Making mental health a priority on World Mental Health Day
World Mental Health Day, Oct. 10, is an opportunity for students, families and staff across Dallas ISD to focus on protecting and improving mental health and well-being. This year’s theme is “make mental health and well-being for all a global priority,” and the district is encouraging everyone to check in with their mental health and intentionally practice self-care.

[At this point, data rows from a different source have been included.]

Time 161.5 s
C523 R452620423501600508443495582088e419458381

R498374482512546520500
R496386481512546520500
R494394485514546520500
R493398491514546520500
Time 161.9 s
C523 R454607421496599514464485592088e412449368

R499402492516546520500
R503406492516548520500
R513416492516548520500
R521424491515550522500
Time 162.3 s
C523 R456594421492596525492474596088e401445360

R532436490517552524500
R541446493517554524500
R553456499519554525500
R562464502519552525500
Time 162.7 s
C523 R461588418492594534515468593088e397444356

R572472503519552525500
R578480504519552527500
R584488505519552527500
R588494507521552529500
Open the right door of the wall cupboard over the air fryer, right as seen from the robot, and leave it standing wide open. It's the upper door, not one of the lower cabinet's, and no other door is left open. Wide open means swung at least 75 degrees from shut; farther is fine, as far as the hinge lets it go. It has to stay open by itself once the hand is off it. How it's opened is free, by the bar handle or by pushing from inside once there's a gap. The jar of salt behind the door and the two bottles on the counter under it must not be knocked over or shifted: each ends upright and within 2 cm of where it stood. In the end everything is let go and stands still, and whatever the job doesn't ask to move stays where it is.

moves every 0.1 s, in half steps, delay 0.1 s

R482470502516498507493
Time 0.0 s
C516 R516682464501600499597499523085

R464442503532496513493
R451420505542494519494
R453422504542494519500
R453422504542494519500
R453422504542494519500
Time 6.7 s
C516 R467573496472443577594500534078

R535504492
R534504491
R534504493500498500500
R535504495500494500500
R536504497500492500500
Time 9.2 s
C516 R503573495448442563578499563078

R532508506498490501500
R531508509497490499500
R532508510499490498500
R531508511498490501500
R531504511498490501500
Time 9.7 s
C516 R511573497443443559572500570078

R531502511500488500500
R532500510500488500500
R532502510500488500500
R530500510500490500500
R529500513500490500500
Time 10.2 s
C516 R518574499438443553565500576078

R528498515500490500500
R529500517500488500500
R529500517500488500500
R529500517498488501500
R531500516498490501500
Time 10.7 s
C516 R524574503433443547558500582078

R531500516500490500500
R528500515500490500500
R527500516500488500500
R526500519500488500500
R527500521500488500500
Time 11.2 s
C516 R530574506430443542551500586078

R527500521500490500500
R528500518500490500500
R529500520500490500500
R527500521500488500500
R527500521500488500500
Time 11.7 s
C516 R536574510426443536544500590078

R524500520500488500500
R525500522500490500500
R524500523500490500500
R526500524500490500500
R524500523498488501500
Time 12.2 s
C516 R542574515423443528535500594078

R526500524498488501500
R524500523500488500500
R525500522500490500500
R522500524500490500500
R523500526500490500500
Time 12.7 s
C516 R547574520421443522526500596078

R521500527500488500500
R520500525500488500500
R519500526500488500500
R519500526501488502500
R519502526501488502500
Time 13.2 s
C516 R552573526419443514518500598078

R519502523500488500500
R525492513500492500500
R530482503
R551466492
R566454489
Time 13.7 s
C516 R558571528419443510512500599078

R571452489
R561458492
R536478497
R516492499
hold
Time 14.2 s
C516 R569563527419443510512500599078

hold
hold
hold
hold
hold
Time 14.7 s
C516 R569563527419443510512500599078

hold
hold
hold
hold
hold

Everyone experiences daily stressors, so it is especially important to learn the signs that may indicate an ongoing mental health concern and to pay attention to repeated thoughts and feelings. The following symptoms may be indicators of mental illness when they are experienced for prolonged periods of time:
- Sudden mood changes
- Decreased sense of confidence
- Changes in sleep patterns
- Withdrawing from relationships
- Excessive use of drugs or alcohol
- Loss of interest in regular activities
- Changes in appetite
- Difficulty concentrating or thinking clearly
- Feeling sad or down
- Paranoia, delusions or feeling detached from reality
- Experiencing exhaustion or fatigue
- Difficulty coping with minor problems and daily activities
- Thoughts of suicide
In addition to performing regular check-ins, self-care is a key practice when it comes to maintaining overall well-being, especially for those who may be feeling overwhelmed. Join us in dedicating time to mental wellness by incorporating one or more of these positive habits into your day or week:
- Do a simple stretching routine. Something as quick as taking a moment to relax your jaw, neck and shoulders can make a difference.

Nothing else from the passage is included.